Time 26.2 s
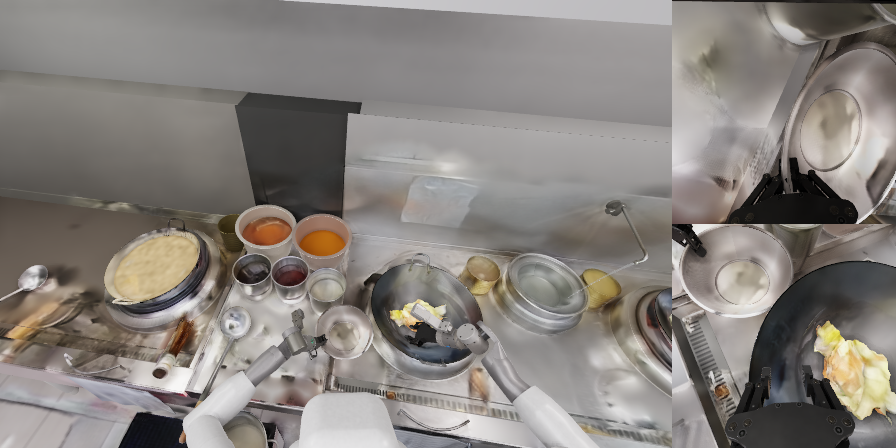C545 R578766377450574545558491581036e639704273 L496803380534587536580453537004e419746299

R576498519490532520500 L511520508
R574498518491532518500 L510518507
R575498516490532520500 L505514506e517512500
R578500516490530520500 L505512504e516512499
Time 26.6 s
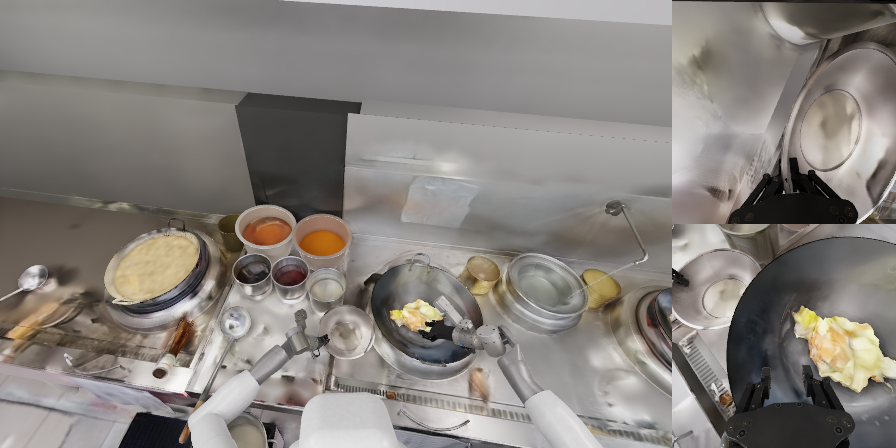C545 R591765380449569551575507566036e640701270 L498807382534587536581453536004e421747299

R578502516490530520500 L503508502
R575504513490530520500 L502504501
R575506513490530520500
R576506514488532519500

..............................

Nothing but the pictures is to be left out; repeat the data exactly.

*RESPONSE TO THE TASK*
Time 26.2 s
C545 R578766377450574545558491581036e639704273 L496803380534587536580453537004e419746299

R576498519490532520500 L511520508
R574498518491532518500 L510518507
R575498516490532520500 L505514506e517512500
R578500516490530520500 L505512504e516512499
Time 26.6 s
C545 R591765380449569551575507566036e640701270 L498807382534587536581453536004e421747299

R578502516490530520500 L503508502
R575504513490530520500 L502504501
R575506513490530520500
R576506514488532519500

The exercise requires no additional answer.